Scan through all the documents every time you search for something?
Pre-process the documents and create an index!

Create an inverted index

Find unique words

Search against the inverted index

Sort by relevance

How well each document matches the query

Use Cases

What can Elasticsearch be used for?

For Big Data

Github uses Elasticsearch to search 20TB data, including 1.3 billion files and 130 billion code lines

Text search

With filtering, aggregations, highlightning, pagination...

Pure Analytics

Count things and summarize your data, lots of data, often on timestamped data!

Centralized Logging

Logs > Logstash > Elasticsearch > Kibana

Geolocation

Own experience with Elasticsearch

Alt Mulig Mat

  • Text based searching
  • Structured searching (get all "Dessert" recipes)

How to use Elasticsearch?

Commonly used in addition to another database...

How to get started with Elasticsearch?

It is that easy

  • Download Elasticsearch from www.elastic.co
  • Elasticsearch only requires Java to run

wget https://download.elasticsearch.org/elasticsearch/release/...
tar -zxvf elasticsearch-2.2.0.tar.gz
cd elasticsearch-2.2.0/bin
./elasticsearch.sh
                

Zero configurations

  • Elasticsearch just works
    • No configuration is needed
    • It has sensible defaults settings

Is Elasticsearch alive?

You can access it at http://localhost:9200 on your web browser, which returns this:


{
   "status":200,
   "name":"Cypher",
   "cluster_name":"elasticsearch",
   "version":{
      "number":"1.5.2",
      "build_hash":"62ff9868b4c8a0c45860bebb259e21980778ab1c",
      "build_timestamp":"2015-04-27T09:21:06Z",
      "build_snapshot":false,
      "lucene_version":"4.10.4"
   },
   "tagline":"You Know, for Search"
}
                

REST API

  • Elasticsearch hides the complexities of Lucene behind a REST API
    • POST (create)
    • GET (read)
    • PUT (update)
    • DELETE (delete)

CURL works just fine!

  • An index is like a database
  • An type is like a SQL table

What is stored in Elasticsearch?

JSON documents!


{
   "title": "Elasticsearch Worshop",
   "date": "2016-04-08"
}
                

Let's do an example - A book website

  • We are building a website to find books
  • We have a collection of books
  • We want simple text based searching

How to store the books?

The act of storing data in Elasticsearch is called indexing.

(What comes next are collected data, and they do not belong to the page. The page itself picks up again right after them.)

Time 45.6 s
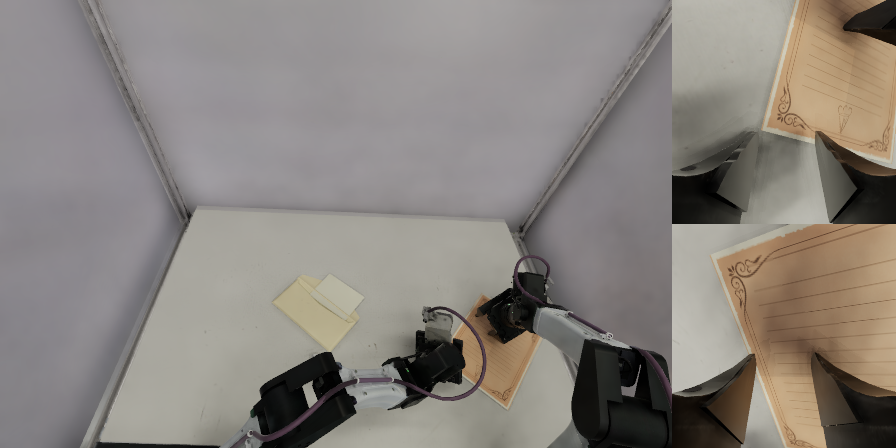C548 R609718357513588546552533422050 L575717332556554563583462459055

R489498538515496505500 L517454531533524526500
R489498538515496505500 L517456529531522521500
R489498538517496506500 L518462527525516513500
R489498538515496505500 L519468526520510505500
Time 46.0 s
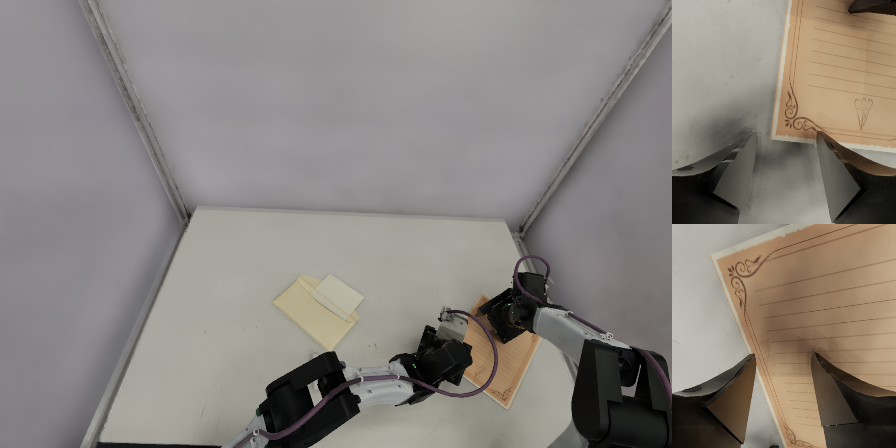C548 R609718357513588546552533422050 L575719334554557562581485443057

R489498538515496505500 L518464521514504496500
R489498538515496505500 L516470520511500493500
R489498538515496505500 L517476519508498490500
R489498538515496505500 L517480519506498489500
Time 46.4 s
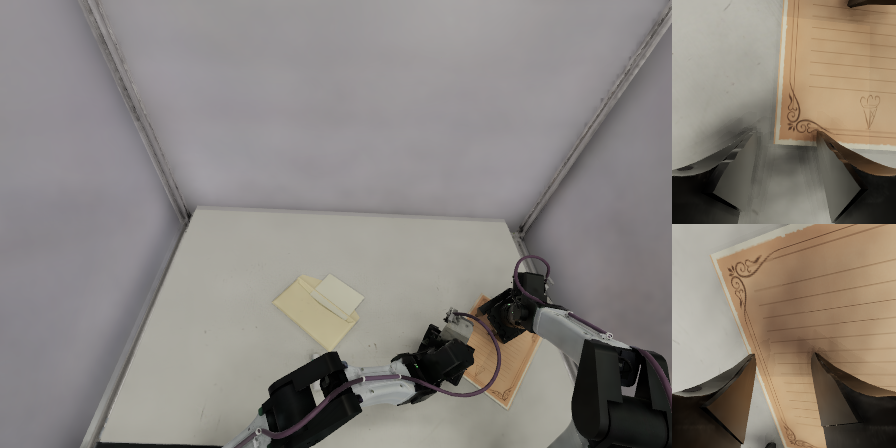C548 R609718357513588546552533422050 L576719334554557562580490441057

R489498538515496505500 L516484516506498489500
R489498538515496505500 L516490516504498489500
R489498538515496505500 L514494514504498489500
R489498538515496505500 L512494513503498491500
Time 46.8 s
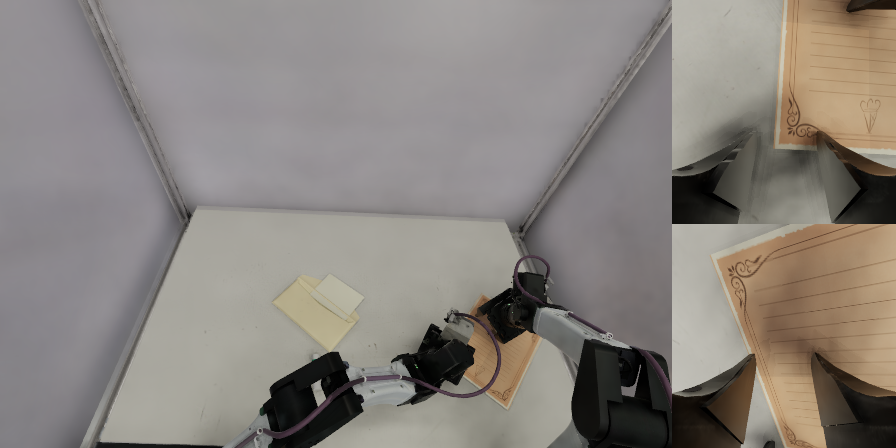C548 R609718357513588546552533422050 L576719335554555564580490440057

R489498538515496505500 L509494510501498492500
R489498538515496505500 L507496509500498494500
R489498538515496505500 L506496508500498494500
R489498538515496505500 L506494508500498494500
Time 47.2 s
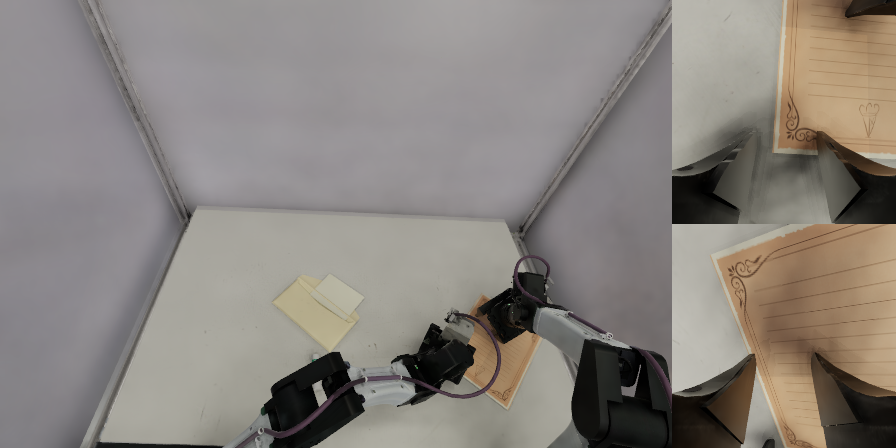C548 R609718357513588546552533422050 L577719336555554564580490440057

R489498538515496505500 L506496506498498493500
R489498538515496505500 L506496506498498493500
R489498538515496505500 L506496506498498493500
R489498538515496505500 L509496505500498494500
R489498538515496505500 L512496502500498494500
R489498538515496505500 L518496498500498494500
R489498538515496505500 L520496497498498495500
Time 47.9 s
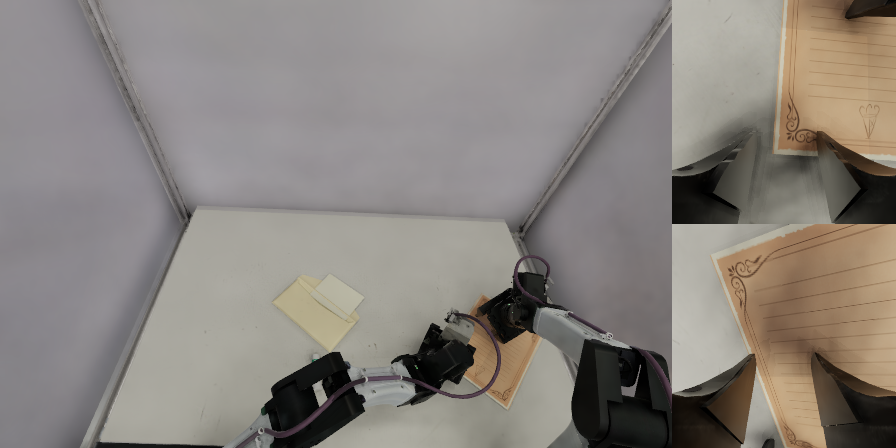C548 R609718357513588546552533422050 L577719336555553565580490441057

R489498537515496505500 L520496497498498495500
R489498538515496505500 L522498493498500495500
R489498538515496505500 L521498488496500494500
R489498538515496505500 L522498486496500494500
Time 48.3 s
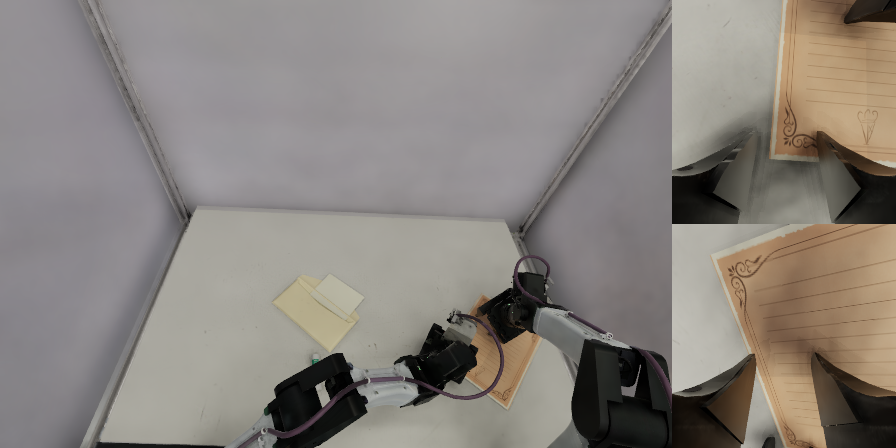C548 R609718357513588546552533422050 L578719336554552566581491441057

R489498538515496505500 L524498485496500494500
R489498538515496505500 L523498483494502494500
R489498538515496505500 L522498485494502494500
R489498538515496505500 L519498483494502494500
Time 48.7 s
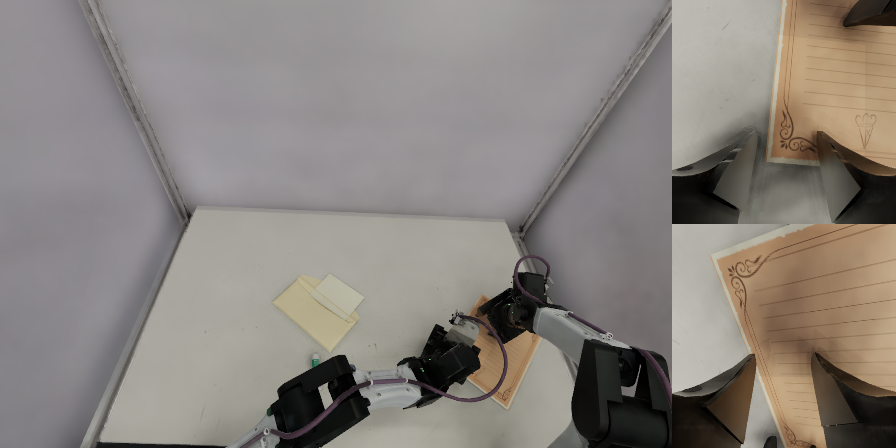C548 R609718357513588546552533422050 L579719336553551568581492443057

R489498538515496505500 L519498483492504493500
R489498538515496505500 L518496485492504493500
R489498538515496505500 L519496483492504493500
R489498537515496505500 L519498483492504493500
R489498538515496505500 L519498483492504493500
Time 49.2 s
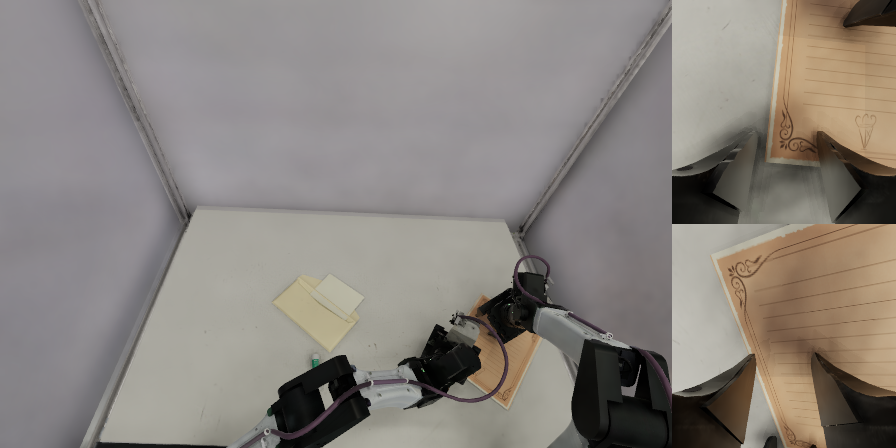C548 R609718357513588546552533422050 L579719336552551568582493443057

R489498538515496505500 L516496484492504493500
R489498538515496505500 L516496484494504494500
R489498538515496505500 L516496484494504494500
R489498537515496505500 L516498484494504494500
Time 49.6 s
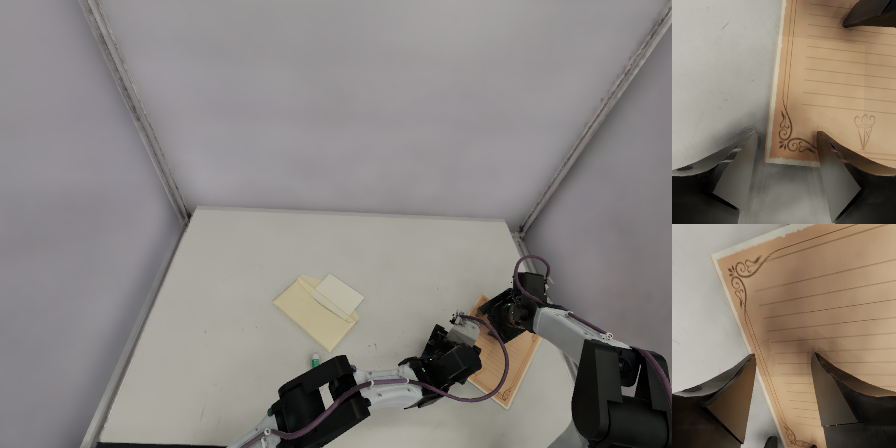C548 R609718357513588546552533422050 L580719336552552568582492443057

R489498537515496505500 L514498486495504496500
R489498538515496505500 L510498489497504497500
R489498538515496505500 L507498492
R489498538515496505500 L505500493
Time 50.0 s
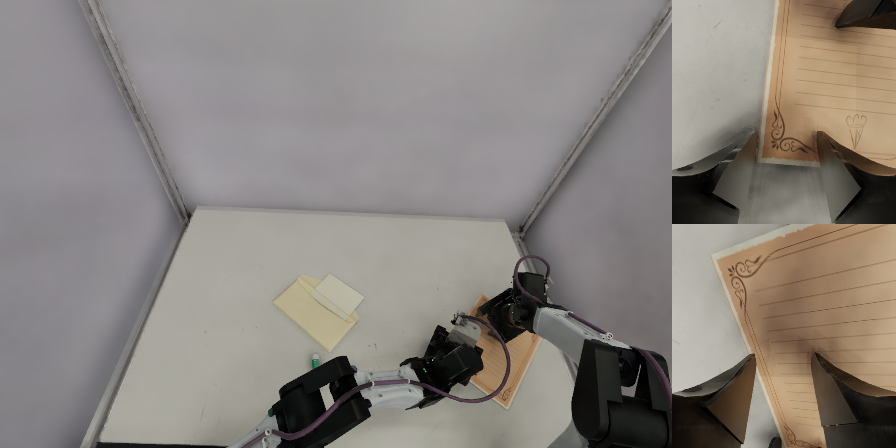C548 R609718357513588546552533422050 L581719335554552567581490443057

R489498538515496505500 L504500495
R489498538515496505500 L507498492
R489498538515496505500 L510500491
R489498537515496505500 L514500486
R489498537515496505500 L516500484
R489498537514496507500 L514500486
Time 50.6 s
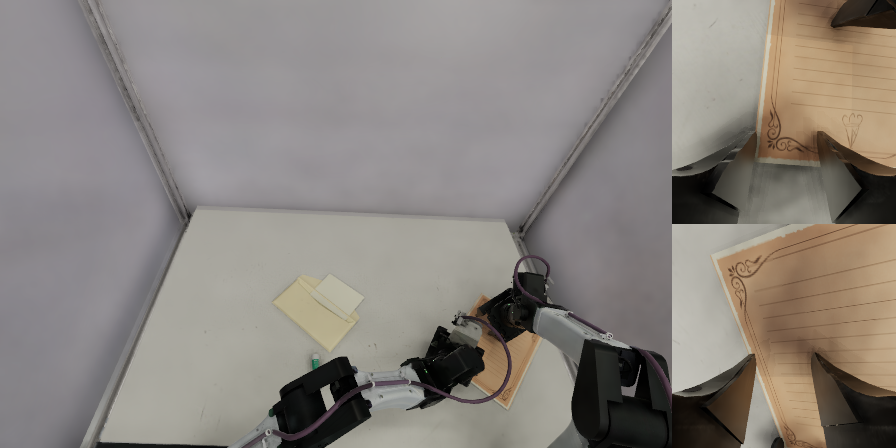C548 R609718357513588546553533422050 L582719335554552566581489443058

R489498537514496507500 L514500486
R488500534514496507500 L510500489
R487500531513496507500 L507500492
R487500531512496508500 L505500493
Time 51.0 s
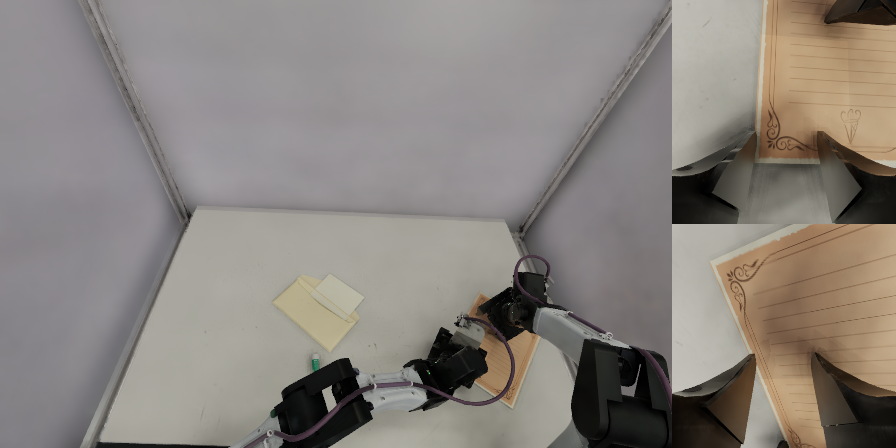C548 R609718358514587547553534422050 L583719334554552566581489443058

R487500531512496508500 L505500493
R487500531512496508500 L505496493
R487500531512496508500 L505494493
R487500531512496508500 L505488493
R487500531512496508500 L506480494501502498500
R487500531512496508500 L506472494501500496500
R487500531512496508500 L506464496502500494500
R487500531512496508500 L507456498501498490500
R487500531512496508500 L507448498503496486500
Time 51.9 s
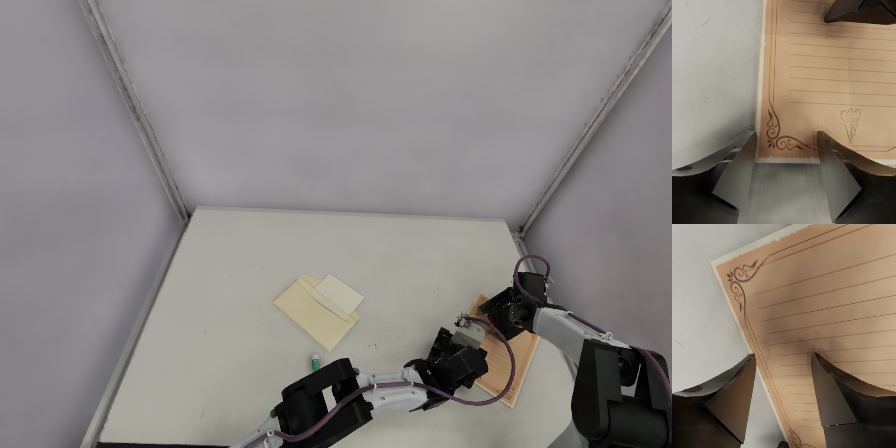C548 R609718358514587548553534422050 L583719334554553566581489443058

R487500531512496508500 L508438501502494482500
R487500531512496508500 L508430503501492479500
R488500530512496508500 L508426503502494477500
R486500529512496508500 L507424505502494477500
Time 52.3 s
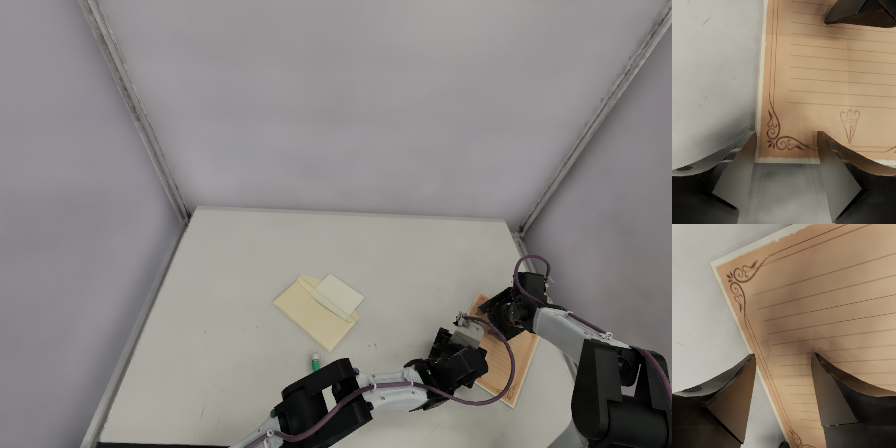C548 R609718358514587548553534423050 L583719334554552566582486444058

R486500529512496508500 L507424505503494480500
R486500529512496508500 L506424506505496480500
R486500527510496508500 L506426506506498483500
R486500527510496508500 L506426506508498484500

$curl -X POST localhost:9200/books/computer/1 --data
'{
    "name": "The Pragmatic Programmer",
    "category": "Programming",
    "price": 29.90
}'

$curl -X POST localhost:9200/books/computer/2 --data
'{ 
    "name": "Clean Code",
    "category": "Programming",
    "price": 14.90
}'

$curl -X POST localhost:9200/books/computer/3 --data
'{
    "name": "Working Effectively with Legacy Code",
    "category": "Refactoring",
    "price": 45.50
}'
                

Get


                    $curl -X GET localhost:9200/books/computer/1
                

Result:


{
   "_index": "books",
   "_type": "computer",
   "_id": "1",
   "_version": 1,
   "found": true,
   "_source": {
      "name": "The Pragmatic Programmer",
      "category": "Programming",
      "price": 29.9
  }
}
                

Update


$curl -X PUT localhost:9200/books/computer/1 --data
'{
   "name":"The Awesome Programmer"
}'
                

Result:


{
   "_index":"books",
   "_type":"computer",
   "_id":"1",
   "_version":2,
   "created":false
}
               

Delete


                    $curl -X DELETE localhost:9200/books/computer/1
                

So far

  • All we have is NoSQL document store which is
    • Fast
    • Scalable
    • Easy to use
  • Now to the really cool part, full-text search...

Full-text search

Find all books that contains the word "code"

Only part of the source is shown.